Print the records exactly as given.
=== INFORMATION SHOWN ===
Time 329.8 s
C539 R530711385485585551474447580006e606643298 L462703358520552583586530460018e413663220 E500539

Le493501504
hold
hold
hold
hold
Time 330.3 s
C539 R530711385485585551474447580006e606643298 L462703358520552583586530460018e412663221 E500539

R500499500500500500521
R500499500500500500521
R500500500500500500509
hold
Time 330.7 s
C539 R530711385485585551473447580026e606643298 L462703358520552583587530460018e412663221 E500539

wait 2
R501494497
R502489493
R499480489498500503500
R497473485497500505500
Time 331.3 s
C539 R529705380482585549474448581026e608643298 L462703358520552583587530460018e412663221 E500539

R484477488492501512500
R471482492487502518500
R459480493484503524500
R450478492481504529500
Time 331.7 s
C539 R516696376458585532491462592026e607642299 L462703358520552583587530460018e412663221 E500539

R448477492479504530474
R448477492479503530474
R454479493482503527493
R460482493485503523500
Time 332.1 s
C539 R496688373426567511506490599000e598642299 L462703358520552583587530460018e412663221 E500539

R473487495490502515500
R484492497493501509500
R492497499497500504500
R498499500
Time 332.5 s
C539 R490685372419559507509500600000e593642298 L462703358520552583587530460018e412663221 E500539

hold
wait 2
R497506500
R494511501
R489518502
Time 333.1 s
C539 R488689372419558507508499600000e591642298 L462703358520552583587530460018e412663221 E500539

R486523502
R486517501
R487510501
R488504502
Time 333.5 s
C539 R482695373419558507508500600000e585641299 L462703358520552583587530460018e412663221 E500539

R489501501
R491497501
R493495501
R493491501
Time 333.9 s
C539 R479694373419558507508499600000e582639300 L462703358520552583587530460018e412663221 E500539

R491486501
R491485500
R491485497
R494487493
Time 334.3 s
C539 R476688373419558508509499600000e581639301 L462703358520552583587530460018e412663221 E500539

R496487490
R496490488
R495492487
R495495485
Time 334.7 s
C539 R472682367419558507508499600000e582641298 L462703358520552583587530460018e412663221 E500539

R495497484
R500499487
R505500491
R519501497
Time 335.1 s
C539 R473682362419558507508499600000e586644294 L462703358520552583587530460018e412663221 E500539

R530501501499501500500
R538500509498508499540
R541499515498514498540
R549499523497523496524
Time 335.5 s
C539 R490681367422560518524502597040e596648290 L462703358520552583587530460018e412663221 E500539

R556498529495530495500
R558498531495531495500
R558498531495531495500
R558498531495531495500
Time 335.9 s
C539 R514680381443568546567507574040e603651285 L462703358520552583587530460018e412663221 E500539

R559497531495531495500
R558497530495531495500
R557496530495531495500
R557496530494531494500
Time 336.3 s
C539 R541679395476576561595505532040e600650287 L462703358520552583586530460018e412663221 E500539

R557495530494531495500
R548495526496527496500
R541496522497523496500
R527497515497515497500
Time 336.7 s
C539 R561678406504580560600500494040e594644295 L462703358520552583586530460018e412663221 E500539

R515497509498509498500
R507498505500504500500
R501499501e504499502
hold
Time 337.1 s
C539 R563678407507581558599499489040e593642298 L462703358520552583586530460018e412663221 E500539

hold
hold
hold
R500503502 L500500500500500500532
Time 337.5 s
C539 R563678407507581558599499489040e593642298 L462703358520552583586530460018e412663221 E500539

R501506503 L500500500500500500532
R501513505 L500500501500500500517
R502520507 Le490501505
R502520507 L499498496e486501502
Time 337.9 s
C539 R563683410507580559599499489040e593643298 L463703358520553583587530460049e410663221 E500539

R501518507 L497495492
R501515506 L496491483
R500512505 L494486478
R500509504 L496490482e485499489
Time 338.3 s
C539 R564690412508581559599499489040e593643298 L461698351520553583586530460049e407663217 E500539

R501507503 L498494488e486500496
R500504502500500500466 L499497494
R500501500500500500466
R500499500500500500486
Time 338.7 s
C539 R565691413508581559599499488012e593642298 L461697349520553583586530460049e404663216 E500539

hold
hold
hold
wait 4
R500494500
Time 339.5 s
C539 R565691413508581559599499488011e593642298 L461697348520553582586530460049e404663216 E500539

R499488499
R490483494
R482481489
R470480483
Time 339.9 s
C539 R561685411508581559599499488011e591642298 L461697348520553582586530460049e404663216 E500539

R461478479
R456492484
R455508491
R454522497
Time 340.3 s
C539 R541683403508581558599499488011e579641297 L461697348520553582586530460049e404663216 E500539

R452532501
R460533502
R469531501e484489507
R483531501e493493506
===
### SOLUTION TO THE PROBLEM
Time 329.8 s
C539 R530711385485585551474447580006e606643298 L462703358520552583586530460018e413663220 E500539

Le493501504
hold
hold
hold
hold
Time 330.3 s
C539 R530711385485585551474447580006e606643298 L462703358520552583586530460018e412663221 E500539

R500499500500500500521
R500499500500500500521
R500500500500500500509
hold
Time 330.7 s
C539 R530711385485585551473447580026e606643298 L462703358520552583587530460018e412663221 E500539

wait 2
R501494497
R502489493
R499480489498500503500
R497473485497500505500
Time 331.3 s
C539 R529705380482585549474448581026e608643298 L462703358520552583587530460018e412663221 E500539

R484477488492501512500
R471482492487502518500
R459480493484503524500
R450478492481504529500
Time 331.7 s
C539 R516696376458585532491462592026e607642299 L462703358520552583587530460018e412663221 E500539

R448477492479504530474
R448477492479503530474
R454479493482503527493
R460482493485503523500
Time 332.1 s
C539 R496688373426567511506490599000e598642299 L462703358520552583587530460018e412663221 E500539

R473487495490502515500
R484492497493501509500
R492497499497500504500
R498499500
Time 332.5 s
C539 R490685372419559507509500600000e593642298 L462703358520552583587530460018e412663221 E500539

hold
wait 2
R497506500
R494511501
R489518502
Time 333.1 s
C539 R488689372419558507508499600000e591642298 L462703358520552583587530460018e412663221 E500539

R486523502
R486517501
R487510501
R488504502
Time 333.5 s
C539 R482695373419558507508500600000e585641299 L462703358520552583587530460018e412663221 E500539

R489501501
R491497501
R493495501
R493491501
Time 333.9 s
C539 R479694373419558507508499600000e582639300 L462703358520552583587530460018e412663221 E500539

R491486501
R491485500
R491485497
R494487493
Time 334.3 s
C539 R476688373419558508509499600000e581639301 L462703358520552583587530460018e412663221 E500539

R496487490
R496490488
R495492487
R495495485
Time 334.7 s
C539 R472682367419558507508499600000e582641298 L462703358520552583587530460018e412663221 E500539

R495497484
R500499487
R505500491
R519501497
Time 335.1 s
C539 R473682362419558507508499600000e586644294 L462703358520552583587530460018e412663221 E500539

R530501501499501500500
R538500509498508499540
R541499515498514498540
R549499523497523496524
Time 335.5 s
C539 R490681367422560518524502597040e596648290 L462703358520552583587530460018e412663221 E500539

R556498529495530495500
R558498531495531495500
R558498531495531495500
R558498531495531495500
Time 335.9 s
C539 R514680381443568546567507574040e603651285 L462703358520552583587530460018e412663221 E500539

R559497531495531495500
R558497530495531495500
R557496530495531495500
R557496530494531494500
Time 336.3 s
C539 R541679395476576561595505532040e600650287 L462703358520552583586530460018e412663221 E500539

R557495530494531495500
R548495526496527496500
R541496522497523496500
R527497515497515497500
Time 336.7 s
C539 R561678406504580560600500494040e594644295 L462703358520552583586530460018e412663221 E500539

R515497509498509498500
R507498505500504500500
R501499501e504499502
hold
Time 337.1 s
C539 R563678407507581558599499489040e593642298 L462703358520552583586530460018e412663221 E500539

hold
hold
hold
R500503502 L500500500500500500532
Time 337.5 s
C539 R563678407507581558599499489040e593642298 L462703358520552583586530460018e412663221 E500539

R501506503 L500500500500500500532
R501513505 L500500501500500500517
R502520507 Le490501505
R502520507 L499498496e486501502
Time 337.9 s
C539 R563683410507580559599499489040e593643298 L463703358520553583587530460049e410663221 E500539

R501518507 L497495492
R501515506 L496491483
R500512505 L494486478
R500509504 L496490482e485499489
Time 338.3 s
C539 R564690412508581559599499489040e593643298 L461698351520553583586530460049e407663217 E500539

R501507503 L498494488e486500496
R500504502500500500466 L499497494
R500501500500500500466
R500499500500500500486
Time 338.7 s
C539 R565691413508581559599499488012e593642298 L461697349520553583586530460049e404663216 E500539

hold
hold
hold
wait 4
R500494500
Time 339.5 s
C539 R565691413508581559599499488011e593642298 L461697348520553582586530460049e404663216 E500539

R499488499
R490483494
R482481489
R470480483
Time 339.9 s
C539 R561685411508581559599499488011e591642298 L461697348520553582586530460049e404663216 E500539

R461478479
R456492484
R455508491
R454522497
Time 340.3 s
C539 R541683403508581558599499488011e579641297 L461697348520553582586530460049e404663216 E500539

R452532501
R460533502
R469531501e484489507
R483531501e493493506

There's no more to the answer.